Bruton Hastalığı (XLA)’nda anormal gen X kromozomu (Xq22.1) üzerinde bulunur ve kodladığı enzim olan Bruton tirozin kinaz (Btk) aktivitesi düşük veya yoktur. Bu enzim B lenfositlerinin kemik iliğindeki tüm gelişim ve farlılaşma evrelerinde rol oynamaktadır. Btk gen mutasyonlarının %30’u sporadik olarak görülür (7,12-14). XLA, kural olarak erkek çocuklarda görülür. İnsidansı yüz binde birdir. Hastaların serum immünglobulinleri ileri derecede düşük düzeyde saptanır. Aşı antijenlerine karşı antikor yanıtının oluşmaz (difteri, tetanoz, boğmaca, h.influenza gibi). Hastaların %10-25 kadarında nötropeni saptanır. Periferik kanda B lenfositlerinin saptanamadığı bu hastalarda pyojenik bakteryel enfeksiyonlar, anneden geçen IgG yapısındaki antikorların ortadan kalktığı dönemde, yani hayatın altıncı ayından sonra başlamaktadır. Hastaların % 20 kadarında ise bulgular 3-5 yaşından sonra başlamaktadır (7,12-16). Enfeksiyonlar genellikle üst ve alt solunum yolları ile gastrointestinal sistemi tutar. Pnömokok, h.influenza, s.aureus ve pseudomonas türleri ile sepsis, menenjit ve septik artrit türü enfeksiyonlar görülür. Giardia lamblia enfeksiyonu kronikleşmeye meyillidir. Echo virus, coxcakie virus ve poli virus gibi enteroviruslar mortalitesi yüksek santral sinir sistemi enfeksiyonlarına neden olabilir. Canlı polio aşısı (sabin) da poliomyelite yol açabilir (12-16)

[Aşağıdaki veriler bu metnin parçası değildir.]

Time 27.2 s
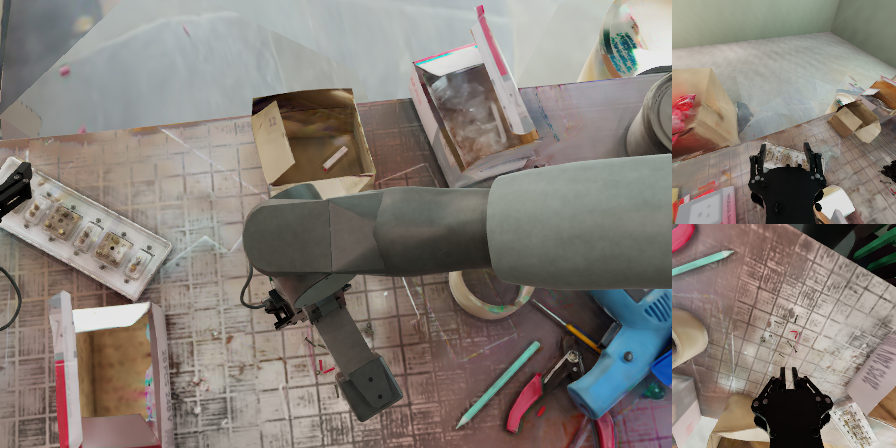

Hastaların tonsil, adenoid ve lenf bezleri hipoplastik bulunur veya gelişmez. Kronik otit, sinüzit, mastoidit bulguları ile tekrarlayan akciğer enfeksiyonlara bağlı bronşiektazi en sık görülen kronik problemlerdir. Bunlara büyüme geriliği ve çomak parmak da eşlik eder (12-16). Hastaların izleminde kornea, konjunktiva, retina ve irisi ilgilendiren göz patolojilerini de saptamak mümkündür (17). Nadir bir durum ise büyüme hormonu eksikliği ile birlikte agammaglobulineminin birlikte görülmesidir (12).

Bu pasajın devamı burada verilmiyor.